By Peter McDermott
Genealogists were once the poor relations. Not anymore.
A conference at Drew University will hear that the walls between family and professional history are crumbling.
"Academic historians once looked down on family history," said Prof. Christine Kinealy, who is the organizer of "Emigrants and Exiles: A Family History Symposium" at Mead Hall on the Drew campus in Madison, N.J. on April 16. "But they complement each other."
She pointed to the example of one of the event's eight speakers, Dr. Anne Rodda, an experienced professional genealogist who last year completed her PhD thesis combining family history techniques with a rigorously scholarly approach.
"It makes history much more exciting," said Kinealy, who is a Famine specialist and most recently published "War and Peace: Ireland Since the 1960s."

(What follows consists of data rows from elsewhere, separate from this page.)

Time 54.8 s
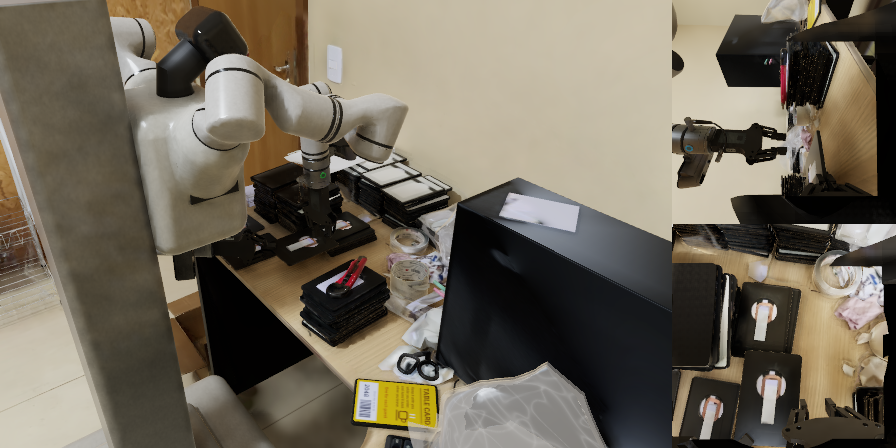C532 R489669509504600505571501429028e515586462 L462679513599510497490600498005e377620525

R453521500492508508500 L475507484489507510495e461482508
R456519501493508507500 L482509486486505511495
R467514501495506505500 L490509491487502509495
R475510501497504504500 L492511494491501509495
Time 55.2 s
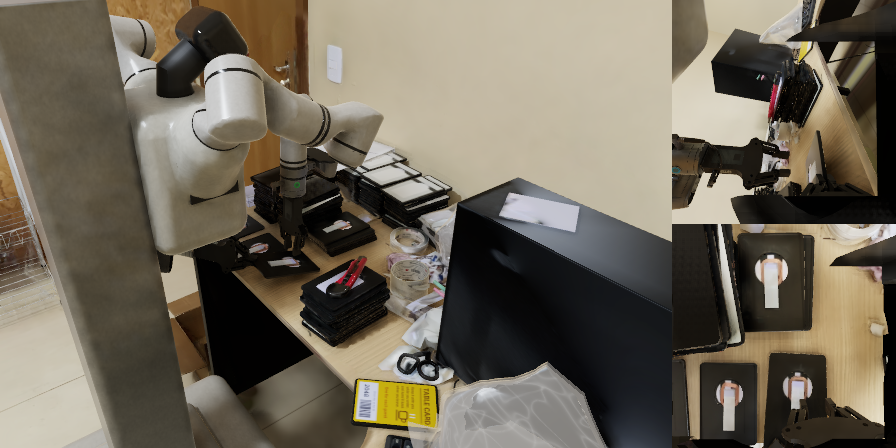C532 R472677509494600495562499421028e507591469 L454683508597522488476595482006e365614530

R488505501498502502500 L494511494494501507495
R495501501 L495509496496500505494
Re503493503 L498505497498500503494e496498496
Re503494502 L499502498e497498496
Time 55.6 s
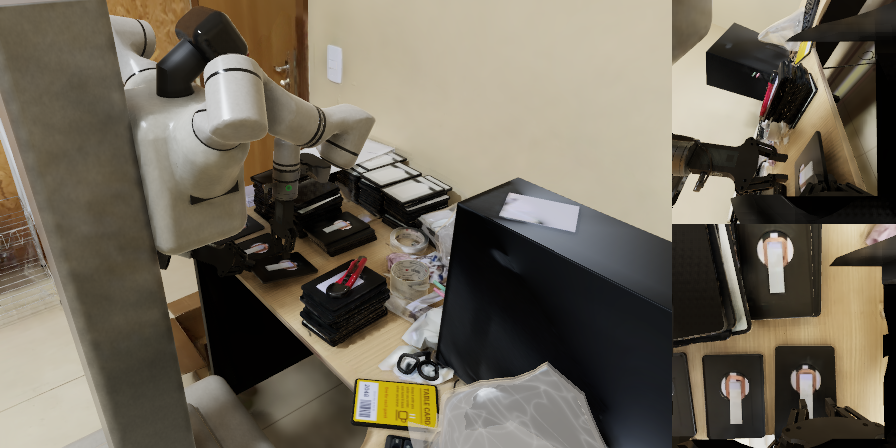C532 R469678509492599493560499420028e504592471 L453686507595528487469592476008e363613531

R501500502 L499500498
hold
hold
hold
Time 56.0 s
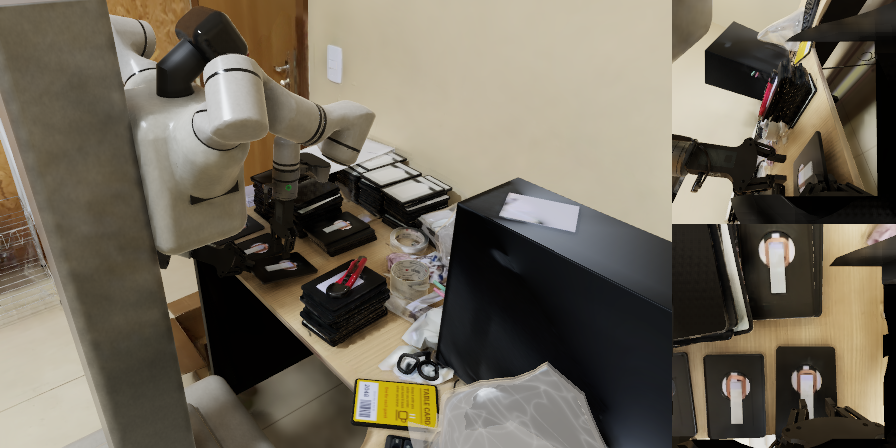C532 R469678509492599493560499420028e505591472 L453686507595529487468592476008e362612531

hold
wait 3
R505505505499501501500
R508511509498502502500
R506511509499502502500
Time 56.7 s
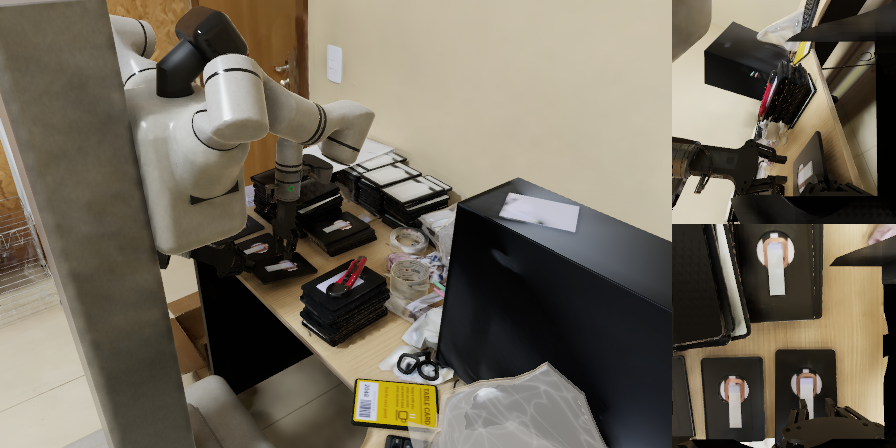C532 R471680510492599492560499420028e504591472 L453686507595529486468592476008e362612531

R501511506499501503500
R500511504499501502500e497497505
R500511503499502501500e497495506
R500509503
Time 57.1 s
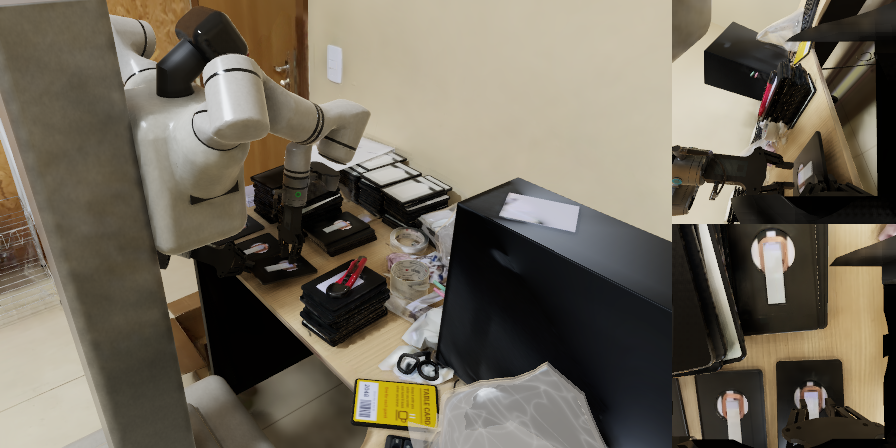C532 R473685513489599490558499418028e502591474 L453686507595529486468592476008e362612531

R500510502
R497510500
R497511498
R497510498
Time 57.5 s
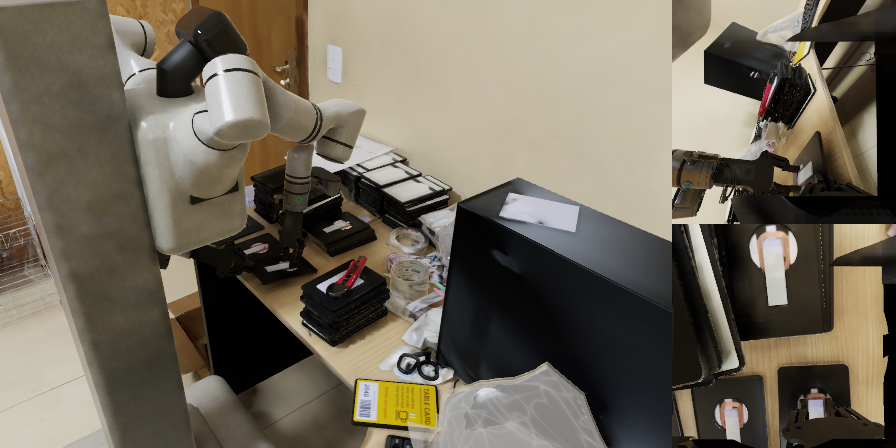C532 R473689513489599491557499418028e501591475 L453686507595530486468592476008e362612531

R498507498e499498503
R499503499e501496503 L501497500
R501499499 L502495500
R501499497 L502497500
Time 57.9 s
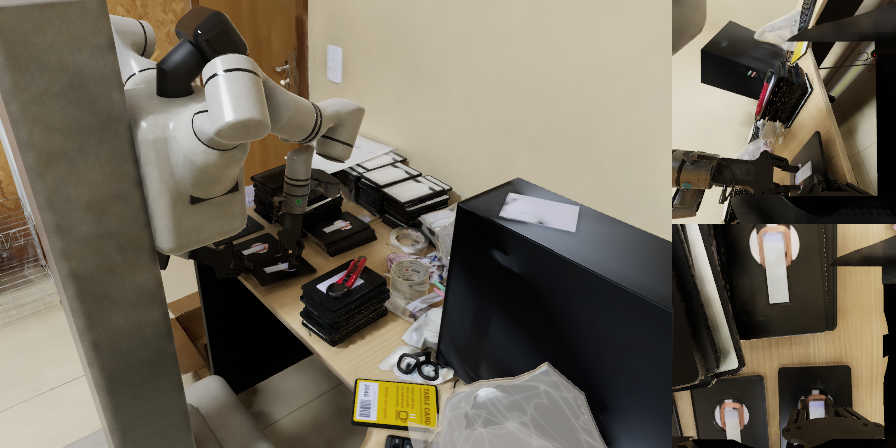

The professor herself got work as a family researcher when she was completing her doctorate in Dublin. She has seen academics increasingly use techniques that had previously been confined to family research.
TV history, folklore and oral history have also been helping the discipline, she said. Historians know now that they're not just communicating with each other.
Nationally known genealogist Megan Smolenyak will be the featured guest speaker at the April 16 symposium. She will present her research on Annie Moore, the 14-year-old who was the first person to disembark at Ellis Island in 1892.
Kinealy will give a keynote lecture on the history of Irish emigration to America.